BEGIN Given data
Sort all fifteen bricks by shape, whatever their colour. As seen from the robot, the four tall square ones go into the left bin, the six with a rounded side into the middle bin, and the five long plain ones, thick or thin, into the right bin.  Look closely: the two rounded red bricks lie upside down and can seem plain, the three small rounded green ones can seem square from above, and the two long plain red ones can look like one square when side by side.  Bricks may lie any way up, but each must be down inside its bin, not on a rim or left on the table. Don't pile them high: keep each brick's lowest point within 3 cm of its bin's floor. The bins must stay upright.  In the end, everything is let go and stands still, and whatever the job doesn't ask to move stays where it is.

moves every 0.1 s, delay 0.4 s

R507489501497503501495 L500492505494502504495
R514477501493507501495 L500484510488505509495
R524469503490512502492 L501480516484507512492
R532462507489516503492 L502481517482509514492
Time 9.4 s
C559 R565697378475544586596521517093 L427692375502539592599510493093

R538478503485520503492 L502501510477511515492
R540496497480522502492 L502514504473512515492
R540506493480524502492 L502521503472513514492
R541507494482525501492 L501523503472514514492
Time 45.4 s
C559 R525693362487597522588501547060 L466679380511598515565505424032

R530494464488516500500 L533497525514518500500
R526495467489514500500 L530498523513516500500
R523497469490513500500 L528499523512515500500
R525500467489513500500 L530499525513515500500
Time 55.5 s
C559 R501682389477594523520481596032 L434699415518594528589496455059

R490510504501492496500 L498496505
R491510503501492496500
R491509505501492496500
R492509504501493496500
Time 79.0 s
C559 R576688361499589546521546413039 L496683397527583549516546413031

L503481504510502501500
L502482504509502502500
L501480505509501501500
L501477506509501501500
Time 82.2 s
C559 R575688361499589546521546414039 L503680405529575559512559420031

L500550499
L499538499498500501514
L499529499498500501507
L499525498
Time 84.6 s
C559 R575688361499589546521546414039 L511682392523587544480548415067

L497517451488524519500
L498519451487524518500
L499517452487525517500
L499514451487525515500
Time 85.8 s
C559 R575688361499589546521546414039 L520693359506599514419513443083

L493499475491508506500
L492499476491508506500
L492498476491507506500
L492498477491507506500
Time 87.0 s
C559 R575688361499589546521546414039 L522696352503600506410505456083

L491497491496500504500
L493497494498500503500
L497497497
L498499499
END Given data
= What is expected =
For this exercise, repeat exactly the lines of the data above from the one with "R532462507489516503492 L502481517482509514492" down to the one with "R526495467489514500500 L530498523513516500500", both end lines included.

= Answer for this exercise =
R532462507489516503492 L502481517482509514492
Time 9.4 s
C559 R565697378475544586596521517093 L427692375502539592599510493093

R538478503485520503492 L502501510477511515492
R540496497480522502492 L502514504473512515492
R540506493480524502492 L502521503472513514492
R541507494482525501492 L501523503472514514492
Time 45.4 s
C559 R525693362487597522588501547060 L466679380511598515565505424032

R530494464488516500500 L533497525514518500500
R526495467489514500500 L530498523513516500500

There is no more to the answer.